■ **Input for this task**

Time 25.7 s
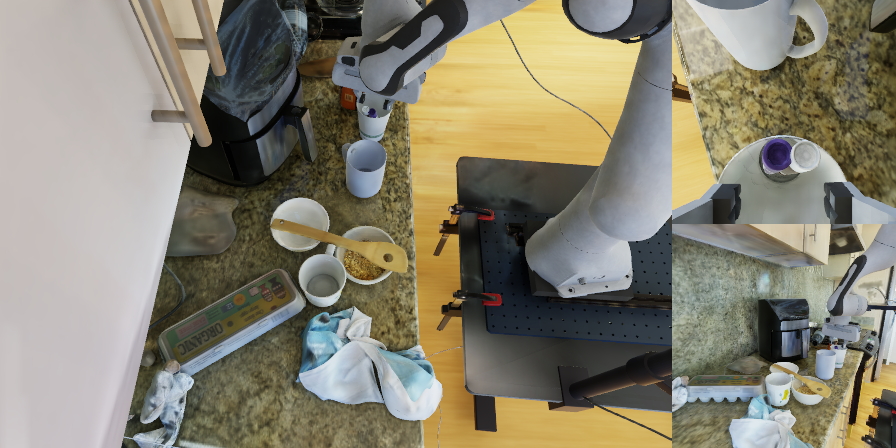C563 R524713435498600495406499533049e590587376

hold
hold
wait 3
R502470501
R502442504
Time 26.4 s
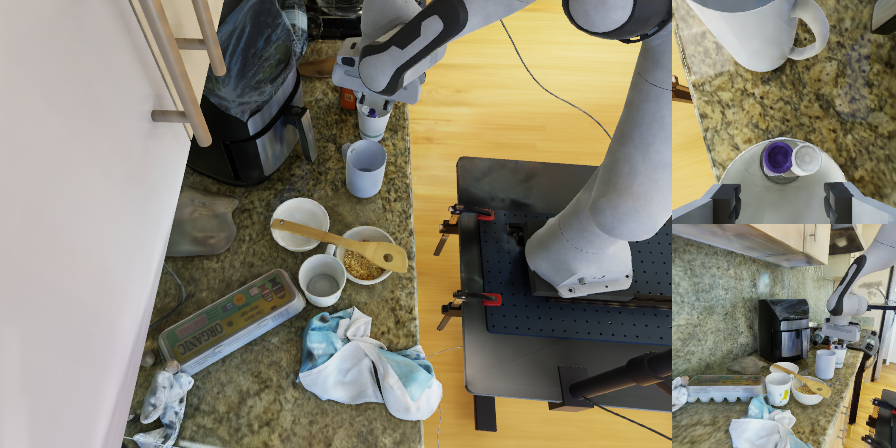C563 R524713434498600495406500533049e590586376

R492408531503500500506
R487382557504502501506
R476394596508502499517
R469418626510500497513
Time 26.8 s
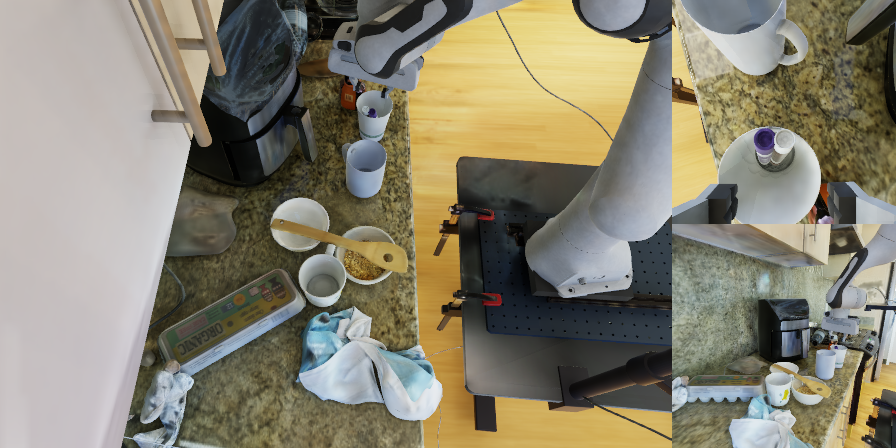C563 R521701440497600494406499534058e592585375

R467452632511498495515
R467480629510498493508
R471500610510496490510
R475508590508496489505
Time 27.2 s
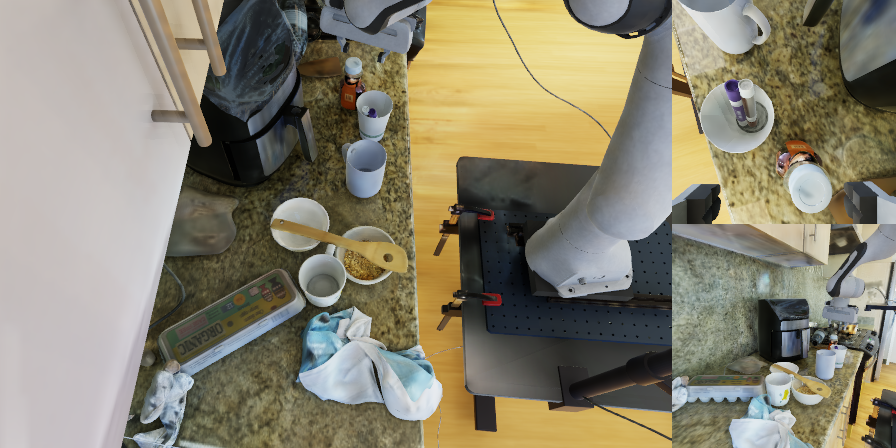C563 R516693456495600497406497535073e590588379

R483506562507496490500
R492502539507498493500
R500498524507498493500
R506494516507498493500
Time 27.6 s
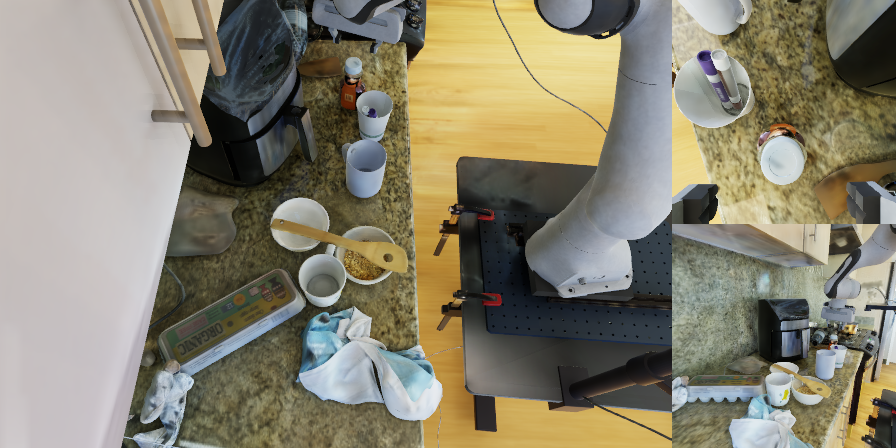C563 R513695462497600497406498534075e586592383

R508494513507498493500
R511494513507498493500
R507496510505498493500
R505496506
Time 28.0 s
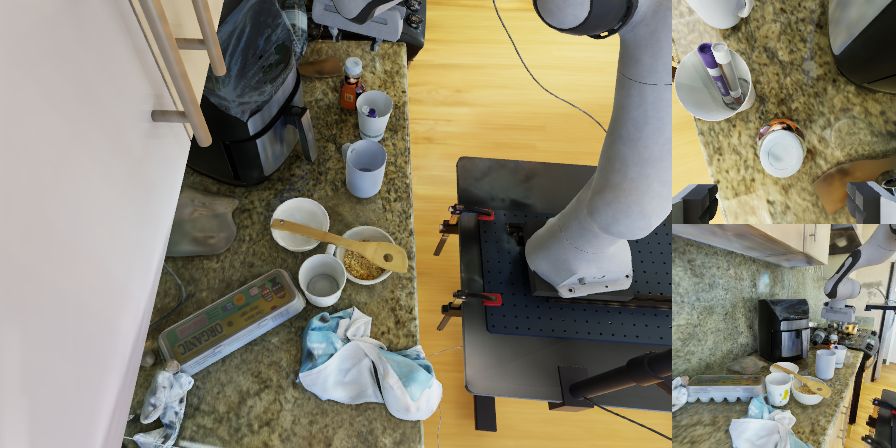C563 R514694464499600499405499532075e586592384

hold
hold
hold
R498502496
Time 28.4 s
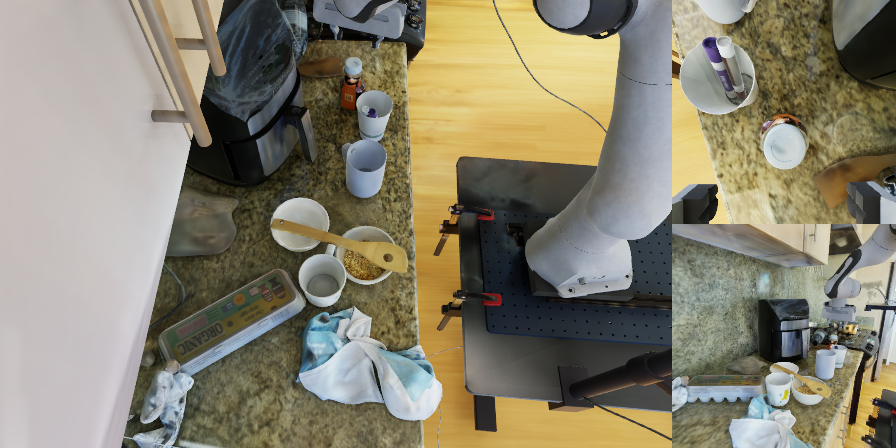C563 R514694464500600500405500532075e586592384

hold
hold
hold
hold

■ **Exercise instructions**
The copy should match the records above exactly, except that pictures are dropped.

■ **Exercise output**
Time 25.7 s
C563 R524713435498600495406499533049e590587376

hold
hold
wait 3
R502470501
R502442504
Time 26.4 s
C563 R524713434498600495406500533049e590586376

R492408531503500500506
R487382557504502501506
R476394596508502499517
R469418626510500497513
Time 26.8 s
C563 R521701440497600494406499534058e592585375

R467452632511498495515
R467480629510498493508
R471500610510496490510
R475508590508496489505
Time 27.2 s
C563 R516693456495600497406497535073e590588379

R483506562507496490500
R492502539507498493500
R500498524507498493500
R506494516507498493500
Time 27.6 s
C563 R513695462497600497406498534075e586592383

R508494513507498493500
R511494513507498493500
R507496510505498493500
R505496506
Time 28.0 s
C563 R514694464499600499405499532075e586592384

hold
hold
hold
R498502496
Time 28.4 s
C563 R514694464500600500405500532075e586592384

hold
hold
hold
hold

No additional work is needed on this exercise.